Hermano mío:
Claro que te perdono. Por supuesto que no estás hablando mierda, y tampoco es verdad que estas cosas no te interesen: eres cubano, estas cosas siempre serán asunto tuyo.
Lo que creo que te pasa es que desde hace muchos años estás lejos, no has vuelto, no puedes sentir Cuba de la misma manera.
Tienes razón en todo, pero me siento obligado rectificarte algo: el miedo en Cuba no es abstracto, como dices. El miedo en Cuba es muy concreto.
El miedo es el estado de visualización de una situación personal no deseada. Sucede, básicamente, cuando algo en la realidad trae una imagen de valencia negativa, con implicaciones personales, a la cabeza de un individuo.

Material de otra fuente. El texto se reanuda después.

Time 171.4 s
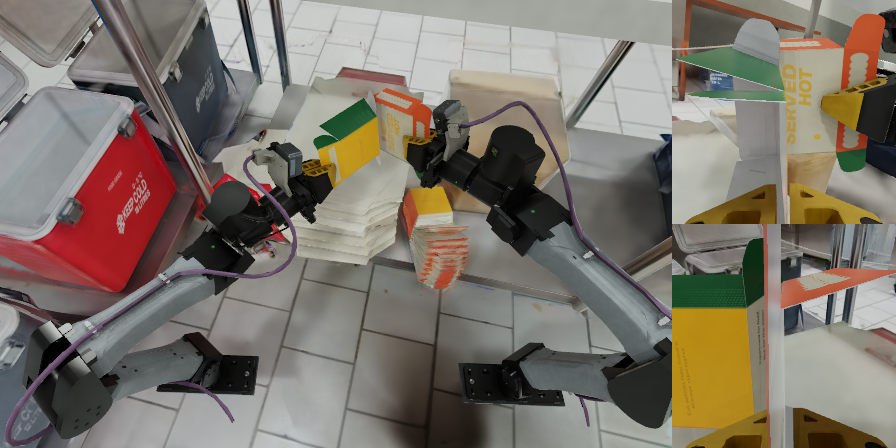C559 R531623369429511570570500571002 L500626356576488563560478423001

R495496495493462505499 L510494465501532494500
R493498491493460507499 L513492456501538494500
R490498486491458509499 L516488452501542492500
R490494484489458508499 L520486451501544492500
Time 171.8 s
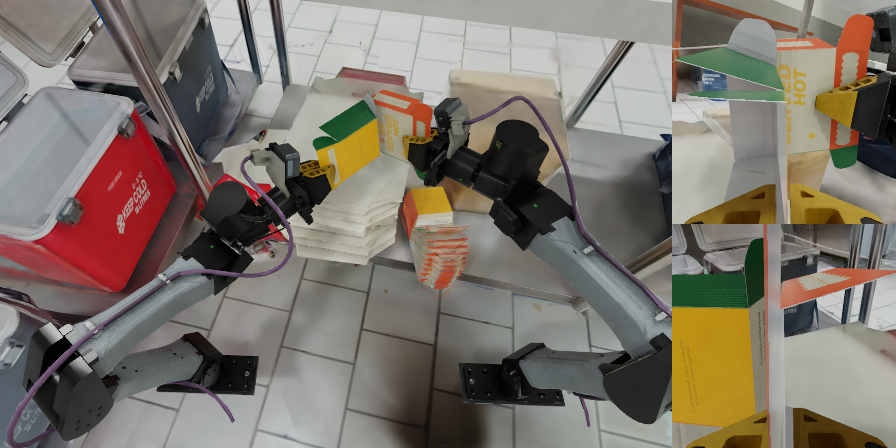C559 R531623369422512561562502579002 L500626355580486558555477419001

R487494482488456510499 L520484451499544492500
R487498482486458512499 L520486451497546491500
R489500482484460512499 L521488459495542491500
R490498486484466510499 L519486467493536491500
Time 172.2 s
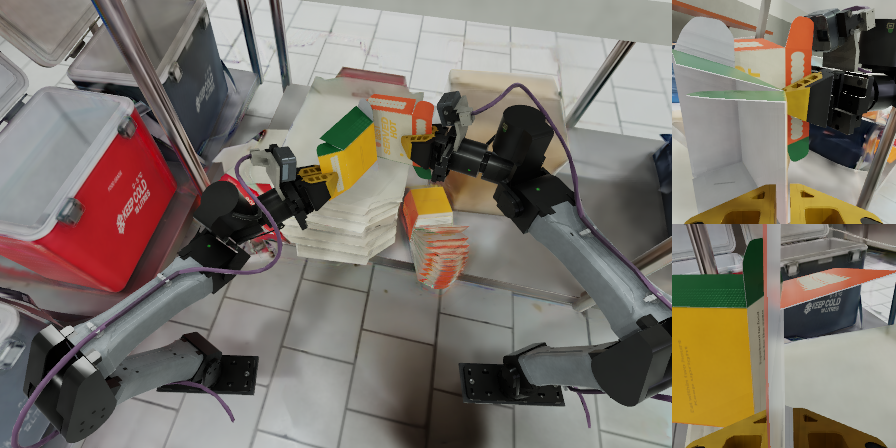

Provocar miedo es como depositar una ofrenda, como realizar un sacrificio. Es una imagen de alto impacto que tiende a afectar. Es casi imposible quedar indiferente.
En Cuba el miedo es muy real. El poder tiene el control absoluto de las instituciones, de la policía, del ejército, de los medios masivos de comunicación y de las leyes. Tienen todo, y el ciudadano no tiene nada. Si quieren mostrar algo, o a alguien, de determinada manera, lo hacen mediante un chasquido de dedos, como por arte de magia.
Pueden cambiar la vida de una persona de manera instantánea. Y la mayoría de la gente le tiene terror a eso.
No es que difamen a una persona a través de los medios; eso es solo una construcción. Es que un agente de la Seguridad del Estado va y le comunica al vecino, al amigo, al familiar, que la persona está estigmatizada.
Para la persona intimidada, el resultado no es un proceso racional. El vecino, el amigo, el familiar, puede pensar que todo eso es mentira, pero sabe que mantener relaciones con la persona estigmatizada puede provocar que hagan lo mismo con él en el futuro.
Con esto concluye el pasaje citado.